師倉田紘文と意気投合することが多いかったというのも、お二人の共通点が、鉄輪を愛し、お酒を愛していたからであろう。
河野さんは「いやあー、わたしにゃ俳句やら文学ちゅうのはわからん。」とよく口にする。
しかし、実際はそうではない。「鉄輪愛」が河野さんを多弁にしているのでである。句集だけでなく、いろんなところで執筆なさったものを読ませていただくのだが、「分からん」どころではない。謙虚なお人柄が言わせている「分からん」なのである。
俳句や自然を愛する人には、どこか特有の瓢瓢とした感じがある。視点を変えれば、それは自然への畏敬が、世俗のことから遠ざけるのかもしれない。
河野さんのブログに、宿の中庭のことが書かれている。中庭という限られた空間の四季の推移が丁寧に描写されている。そこにこだわりの人柄をうかがうことができる。さらに植栽の記述であるが、全部で一九種類に及ぶ。なかでも父上からの影響とも思える「竹」に関する思いは強いように思える。

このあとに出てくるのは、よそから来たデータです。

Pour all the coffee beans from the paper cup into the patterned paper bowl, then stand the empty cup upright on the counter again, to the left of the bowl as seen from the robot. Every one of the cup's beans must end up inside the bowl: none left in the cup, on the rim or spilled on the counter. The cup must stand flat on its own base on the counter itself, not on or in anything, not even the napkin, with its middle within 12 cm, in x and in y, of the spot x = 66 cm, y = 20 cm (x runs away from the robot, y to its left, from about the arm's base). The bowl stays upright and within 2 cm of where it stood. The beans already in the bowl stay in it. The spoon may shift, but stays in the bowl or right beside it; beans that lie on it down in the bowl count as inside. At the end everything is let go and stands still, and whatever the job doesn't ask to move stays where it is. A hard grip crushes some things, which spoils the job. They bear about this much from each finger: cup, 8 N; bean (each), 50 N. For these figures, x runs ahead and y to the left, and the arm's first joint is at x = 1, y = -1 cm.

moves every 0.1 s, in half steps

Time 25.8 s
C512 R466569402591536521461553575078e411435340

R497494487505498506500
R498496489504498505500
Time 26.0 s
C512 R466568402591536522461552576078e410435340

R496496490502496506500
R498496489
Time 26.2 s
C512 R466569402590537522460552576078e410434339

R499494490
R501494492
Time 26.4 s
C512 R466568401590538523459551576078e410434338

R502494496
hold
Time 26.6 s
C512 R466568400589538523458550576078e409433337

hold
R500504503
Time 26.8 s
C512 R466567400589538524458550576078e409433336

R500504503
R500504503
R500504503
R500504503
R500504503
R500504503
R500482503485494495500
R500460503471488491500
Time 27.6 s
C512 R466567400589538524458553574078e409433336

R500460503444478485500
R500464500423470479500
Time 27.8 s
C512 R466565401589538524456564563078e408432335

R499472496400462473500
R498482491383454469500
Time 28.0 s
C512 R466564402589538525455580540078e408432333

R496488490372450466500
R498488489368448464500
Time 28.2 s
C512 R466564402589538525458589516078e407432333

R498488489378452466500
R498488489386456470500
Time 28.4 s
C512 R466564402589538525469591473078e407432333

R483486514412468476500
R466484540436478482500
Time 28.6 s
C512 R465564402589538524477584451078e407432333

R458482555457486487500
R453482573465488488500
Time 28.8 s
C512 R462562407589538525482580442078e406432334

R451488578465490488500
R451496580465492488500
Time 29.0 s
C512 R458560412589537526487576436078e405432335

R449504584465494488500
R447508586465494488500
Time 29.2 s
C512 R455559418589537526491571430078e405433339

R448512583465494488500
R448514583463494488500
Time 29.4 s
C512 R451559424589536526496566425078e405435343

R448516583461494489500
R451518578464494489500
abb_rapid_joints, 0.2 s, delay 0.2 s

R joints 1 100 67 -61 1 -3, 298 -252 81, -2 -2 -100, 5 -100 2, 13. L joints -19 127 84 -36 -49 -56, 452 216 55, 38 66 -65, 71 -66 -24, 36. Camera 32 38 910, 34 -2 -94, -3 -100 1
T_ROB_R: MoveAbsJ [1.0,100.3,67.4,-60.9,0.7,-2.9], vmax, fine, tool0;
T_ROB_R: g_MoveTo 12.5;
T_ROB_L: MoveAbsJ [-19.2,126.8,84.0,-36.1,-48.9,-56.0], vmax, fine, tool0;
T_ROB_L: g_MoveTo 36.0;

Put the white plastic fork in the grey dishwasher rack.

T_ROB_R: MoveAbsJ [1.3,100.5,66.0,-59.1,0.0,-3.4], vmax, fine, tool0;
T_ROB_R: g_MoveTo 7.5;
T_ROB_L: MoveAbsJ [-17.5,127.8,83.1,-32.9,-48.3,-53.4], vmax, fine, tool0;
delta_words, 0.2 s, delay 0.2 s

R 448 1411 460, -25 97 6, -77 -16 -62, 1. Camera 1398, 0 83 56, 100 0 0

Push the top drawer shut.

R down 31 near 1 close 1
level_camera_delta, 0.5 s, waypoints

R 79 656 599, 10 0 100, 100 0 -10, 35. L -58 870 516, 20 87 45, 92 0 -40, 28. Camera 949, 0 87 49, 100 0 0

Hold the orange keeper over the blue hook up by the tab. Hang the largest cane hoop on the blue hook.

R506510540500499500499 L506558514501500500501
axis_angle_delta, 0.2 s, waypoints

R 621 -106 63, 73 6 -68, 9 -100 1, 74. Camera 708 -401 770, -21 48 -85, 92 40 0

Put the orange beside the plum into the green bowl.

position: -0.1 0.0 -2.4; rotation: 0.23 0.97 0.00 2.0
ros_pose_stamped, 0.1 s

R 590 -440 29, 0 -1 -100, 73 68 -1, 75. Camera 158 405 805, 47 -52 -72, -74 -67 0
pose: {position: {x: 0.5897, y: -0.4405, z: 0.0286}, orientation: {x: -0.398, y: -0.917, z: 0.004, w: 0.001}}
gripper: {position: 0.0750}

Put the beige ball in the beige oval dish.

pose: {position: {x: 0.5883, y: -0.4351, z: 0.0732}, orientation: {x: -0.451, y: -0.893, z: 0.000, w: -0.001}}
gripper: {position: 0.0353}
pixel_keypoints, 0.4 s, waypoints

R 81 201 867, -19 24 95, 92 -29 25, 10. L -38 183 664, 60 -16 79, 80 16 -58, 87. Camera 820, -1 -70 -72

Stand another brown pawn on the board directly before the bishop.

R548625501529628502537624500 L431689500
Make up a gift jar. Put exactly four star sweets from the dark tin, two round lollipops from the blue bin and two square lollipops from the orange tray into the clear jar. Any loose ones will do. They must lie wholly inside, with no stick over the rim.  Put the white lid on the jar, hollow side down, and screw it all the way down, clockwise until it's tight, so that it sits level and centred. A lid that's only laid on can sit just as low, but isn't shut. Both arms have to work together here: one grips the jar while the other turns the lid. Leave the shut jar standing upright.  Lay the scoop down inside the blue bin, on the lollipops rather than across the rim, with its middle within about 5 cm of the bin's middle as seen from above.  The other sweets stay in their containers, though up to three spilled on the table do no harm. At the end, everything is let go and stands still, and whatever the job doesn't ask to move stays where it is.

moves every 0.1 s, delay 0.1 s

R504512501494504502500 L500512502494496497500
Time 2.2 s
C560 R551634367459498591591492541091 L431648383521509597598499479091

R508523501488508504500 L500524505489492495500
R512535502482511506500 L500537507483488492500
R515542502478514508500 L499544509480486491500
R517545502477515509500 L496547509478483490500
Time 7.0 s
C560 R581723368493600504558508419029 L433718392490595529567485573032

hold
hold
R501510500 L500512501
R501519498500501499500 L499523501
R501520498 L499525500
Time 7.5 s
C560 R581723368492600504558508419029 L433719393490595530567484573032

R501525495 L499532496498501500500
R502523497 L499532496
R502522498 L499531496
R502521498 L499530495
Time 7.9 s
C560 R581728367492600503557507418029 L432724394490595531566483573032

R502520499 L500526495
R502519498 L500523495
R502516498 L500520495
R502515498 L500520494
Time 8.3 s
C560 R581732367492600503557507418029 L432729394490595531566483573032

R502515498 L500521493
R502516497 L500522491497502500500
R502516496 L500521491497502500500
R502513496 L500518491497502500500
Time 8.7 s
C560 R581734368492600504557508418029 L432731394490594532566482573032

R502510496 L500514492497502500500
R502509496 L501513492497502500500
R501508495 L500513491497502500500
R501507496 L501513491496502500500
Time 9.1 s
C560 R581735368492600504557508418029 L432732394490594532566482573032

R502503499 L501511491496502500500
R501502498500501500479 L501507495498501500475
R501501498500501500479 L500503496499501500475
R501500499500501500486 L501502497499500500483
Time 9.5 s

中庭の見える部屋で食事をしていたとき、知人が花や実の名をしきりに宿の人に訊いていたのを思い出す。緑のトンネルの小径を歩くのが好きだという河野さんの思い入れは、一見の客にすぎない知人にも伝わったようだ。
その河野さんが健康上の理由とはいえ、句集「湯けむり散歩」の仕事から勇退なさる由、その事業の偉大さを、一人の俳句愛好家として称えるばかりである。
句集を通して鉄輪の文化を発信してこられた河野さん。立派な後継者を得たいま、その志を絶やすことのないようにと祈るばかりある。
あまり長々と披露話をしていると、河野さんがにこにこ笑いながら部屋に入って来られそうである。